If a soft landing proves unachievable, then the recession scenario wins out because the Fed will be forced to slam on the brakes while consumers retrench, layoffs mount and markets tank, with all the economic pain that invariably brings to state and local governments, their residents and their workers. That outcome becomes much more likely if CPI inflation doesn’t slide down from today’s 9 percent level to maybe 6 percent by Halloween, because the Fed then would be forced to raise interest rates this winter by far more than the financial markets now want or expect.

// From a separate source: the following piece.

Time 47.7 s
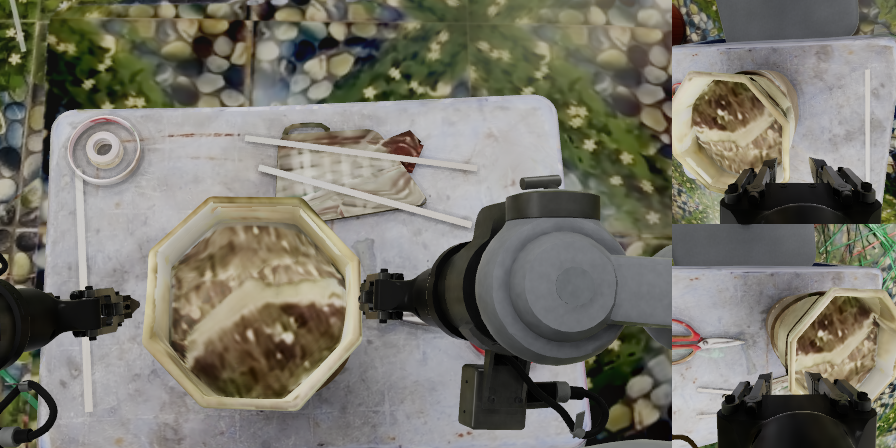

But it’s foolhardy to now jump to the conclusion that recession is inevitable. By next summer, the glass could still be half full as the economy bumbles along, feeling out of sorts but slowly regaining its momentum.

What is abundantly clear at this juncture is that managers and budgeters need to wave warning flags in front of any elected officials and spending advocates who just can’t resist channeling newfound inflation-driven revenue dollars to their pet causes and projects. 2022 should be a year to just say no to new ongoing spending, to actively fund those rainy-day accounts just like 37 states are now doing, to manage for the long run, to watch the key statistics I’ve highlighted, and to be suspicious of all the premature and superficial recession-yammering on TV. There is still a fair chance that the bottom will not drop out.

Ponder all this as financial analysis and not clairvoyance. And just in case I’ve misread the tea leaves, remember Yogi’s ageless wisdom: “It’s tough to make predictions, especially about the future.”


Governing‘s opinion columns reflect the views of their authors and not necessarily those of Governing‘s editors or management. Nothing herein should be considered investment advice.